Official code release for Struct2D: A Perception-Guided Framework for Spatial Reasoning in MLLMs.
Fangrui Zhu*, Hanhui Wang*, Yiming Xie, Jing Gu, Tianye Ding, Jianwei Yang, Huaizu Jiang
*Equal Contribution
📑 Paper (arXiv)
Dataset and Models
- We propose a perception-guided 2D prompting strategy, Struct2D Prompting, and conduct a detailed zero-shot analysis that reveals MLLMs’ ability to perform 3D spatial reasoning from structured 2D inputs alone.

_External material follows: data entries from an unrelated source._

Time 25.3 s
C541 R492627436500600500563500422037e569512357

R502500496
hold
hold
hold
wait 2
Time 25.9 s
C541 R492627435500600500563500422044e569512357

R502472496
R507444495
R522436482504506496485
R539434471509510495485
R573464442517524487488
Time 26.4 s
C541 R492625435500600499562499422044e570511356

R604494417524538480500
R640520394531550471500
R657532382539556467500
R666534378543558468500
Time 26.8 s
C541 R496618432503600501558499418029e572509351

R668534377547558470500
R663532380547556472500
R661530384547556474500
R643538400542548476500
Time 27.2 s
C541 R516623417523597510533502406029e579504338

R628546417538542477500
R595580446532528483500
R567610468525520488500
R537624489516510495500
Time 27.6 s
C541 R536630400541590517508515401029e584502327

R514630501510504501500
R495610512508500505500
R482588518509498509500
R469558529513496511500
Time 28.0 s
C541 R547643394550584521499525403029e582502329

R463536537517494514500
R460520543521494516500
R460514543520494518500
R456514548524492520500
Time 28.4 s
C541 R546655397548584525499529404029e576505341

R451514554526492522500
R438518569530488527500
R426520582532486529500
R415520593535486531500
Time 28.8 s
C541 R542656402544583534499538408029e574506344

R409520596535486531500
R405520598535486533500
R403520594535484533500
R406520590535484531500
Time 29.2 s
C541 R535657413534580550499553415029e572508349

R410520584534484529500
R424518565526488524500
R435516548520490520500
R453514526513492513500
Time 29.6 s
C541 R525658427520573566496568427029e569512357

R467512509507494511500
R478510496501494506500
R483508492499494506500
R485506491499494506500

- We introduce Struct2D-Set, a large-scale instructional tuning dataset with automatically generated, fine-grained QA pairs covering eight spatial reasoning categories grounded in 3D scenes.
- We fine-tune an open-source MLLM to achieve competitive performance across several spatial reasoning benchmarks, validating the real-world applicability of our framework.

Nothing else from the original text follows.